И лев откусил львице голову.
На самом деле не откусил, а взял ее голову в пасть и держал, не давая ей вырваться, пока она не задохнулась у него во рту на глазах у вопящих людей.
Автор статьи ставит перед читателем ряд вопросов: возможно, львы были в депрессии? Возможно, здесь мы имеем ту же проблему, что в «Морском мире» и других дельфинариях? Возможно, это не единичный случай, а лишь один из примеров масштабного явления, которое пытаются скрыть от широкой публики? Насколько вообще правомочно держать животных в неволе, представлять зоопарки учреждениями культуры и отдыха и поощрять их как развлечение для детей? Разве общественность не имеет права знать правду?
Дилип говорит, что зоопарки он ненавидит с детства. Нет ничего хуже, чем глазеть на живое существо в клетке. Те же самые чувства он испытывал при изучении колониальной истории. В учебнике была картинка на всю страницу: изображение готтентотской Венеры с цепью на шее и сигаретой во рту. В сопроводительном тексте говорилось, что после смерти ее тело расчленили и часть ее органов выставили в заспиртованном виде на всеобщее обозрение в музее. Дилип рассказывал мне, что подростком, когда они всей семьей ездили в Бомбей, он не ходил на пляж в Джуу, потому что двоюродный брат однажды сказал, что когда-то здесь погибали верблюды: задыхались во влажном воздухе. Их гигантские легкие отсыревали, как намокшие наволочки.

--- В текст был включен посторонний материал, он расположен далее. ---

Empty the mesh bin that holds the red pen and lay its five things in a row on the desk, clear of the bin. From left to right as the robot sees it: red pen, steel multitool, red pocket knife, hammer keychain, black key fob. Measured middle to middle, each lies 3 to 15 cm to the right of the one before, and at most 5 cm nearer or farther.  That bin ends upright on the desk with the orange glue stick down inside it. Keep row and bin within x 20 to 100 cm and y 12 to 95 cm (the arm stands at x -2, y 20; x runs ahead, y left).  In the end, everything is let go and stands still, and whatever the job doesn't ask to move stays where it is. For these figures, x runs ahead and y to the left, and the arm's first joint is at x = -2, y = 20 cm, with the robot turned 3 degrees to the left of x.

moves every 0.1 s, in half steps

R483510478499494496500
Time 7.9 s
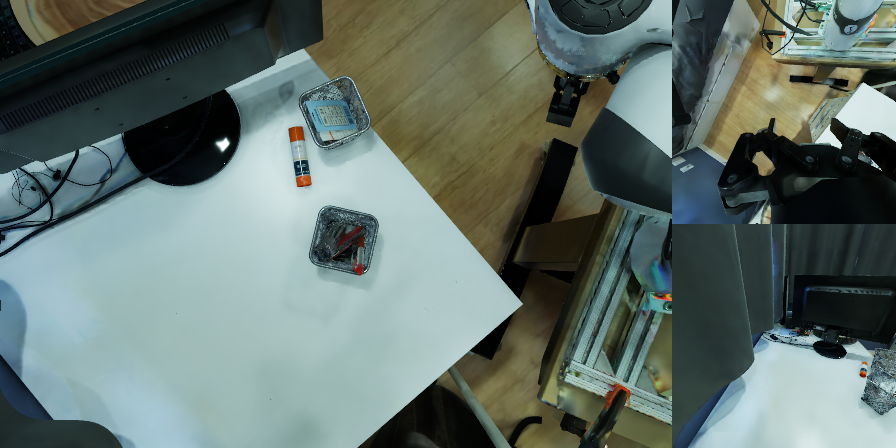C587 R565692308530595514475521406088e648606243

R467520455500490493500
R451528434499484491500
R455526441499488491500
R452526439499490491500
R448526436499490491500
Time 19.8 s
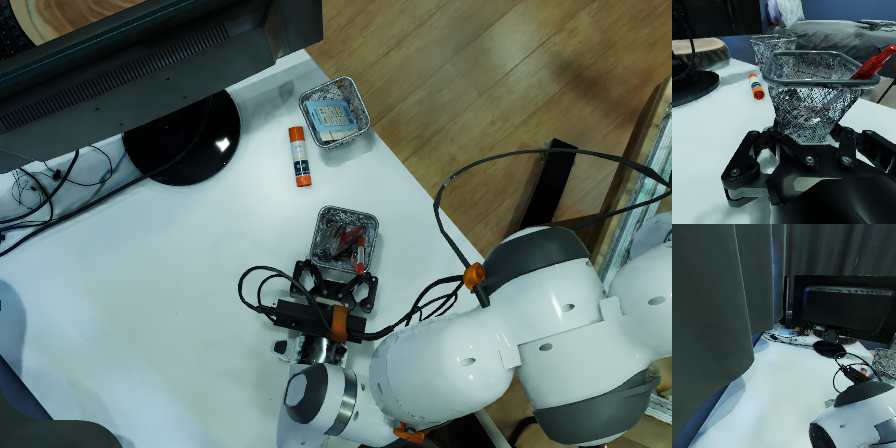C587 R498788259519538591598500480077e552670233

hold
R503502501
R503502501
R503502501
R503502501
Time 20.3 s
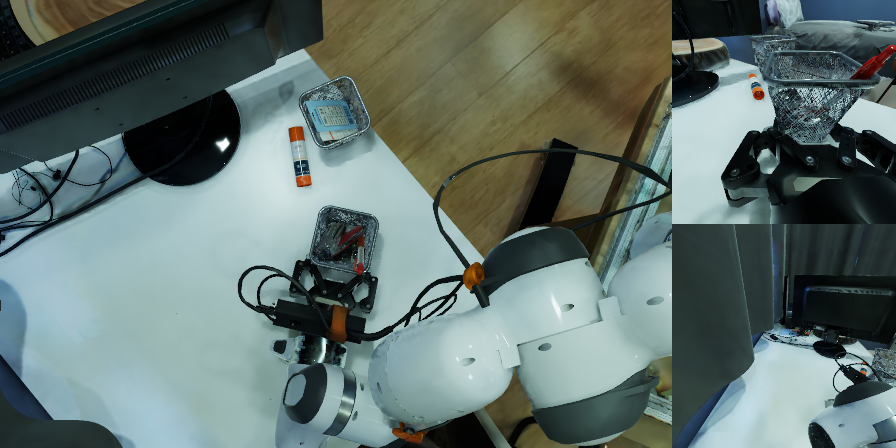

Есть вещи, которые по-настоящему задевают моего мужа, и невозможно заранее предугадать, что именно его заденет. Он ел кейл еще до того, как на него пошла мода, и однажды попробовал сварить мыло в домашних условиях. Летом он выставляет на подоконник миски с водой, чтобы птицы, страдающие от жажды, могли попить. Расизм, сексизм и жестокое обращение с животными, с его точки зрения, вещи одного порядка, и он не делает между ними различий.